Die Sapphire Wind Farm im Osten Australiens: Auf dem fünften Kontinent sollen sehr bald noch viel mehr Wind- und Solaranlagen entstehen. (Bild: CWP Global)

Die Welt giert nach grünem Wasserstoff, der ohne Emissionen hergestellt wird. Gigantische Mengen werden benötigt. Allein Deutschland braucht laut dem Bundesministerium für Bildung und Forschung (BMBF) viele Millionen Tonnen pro Jahr. Nur einen relativ kleinen Teil kann Deutschland selbst produzieren, weil das Wind- und Sonnenangebot hierzulande bei weitem nicht ausreicht.

Inhalt:
  1. Energiewende: Australien wird zur Wasserstoff-Nabelschnur der Welt
  2. Wie Wasserstoff am besten transportiert wird

Der Rest muss dem BMBF zufolge importiert werden.
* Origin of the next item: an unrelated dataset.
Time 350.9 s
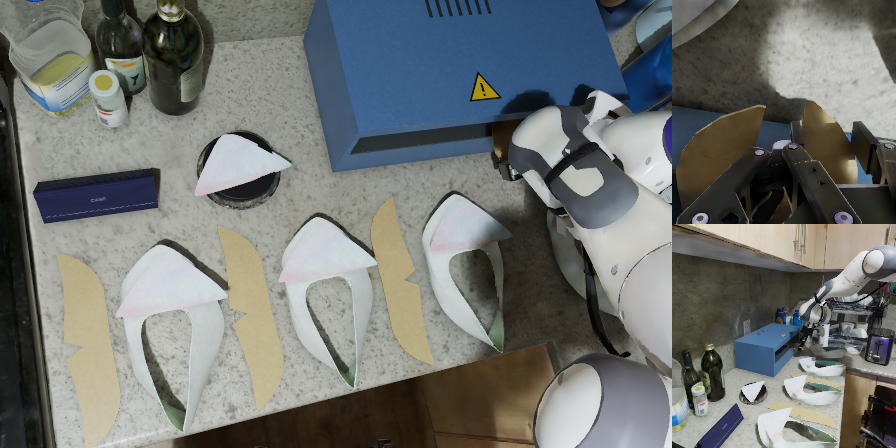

Hier bietet sich als Hersteller Australien an, das sich anschickt, weltweites Produktions- und Verteilzentrum für grünen Wasserstoff zu werden.

Großes Angebot an Solar- und Windenergie

Weite Teile des Landes gehören zu den Weltregionen mit der höchsten und zuverlässigsten Sonneneinstrahlung, in anderen Gebieten ist das Windangebot sehr hoch. Zwei Investoren wollen diese klimatischen Besonderheiten nutzen, um zur Rettung der Welt beizutragen und - natürlich - gute Geschäfte zu machen.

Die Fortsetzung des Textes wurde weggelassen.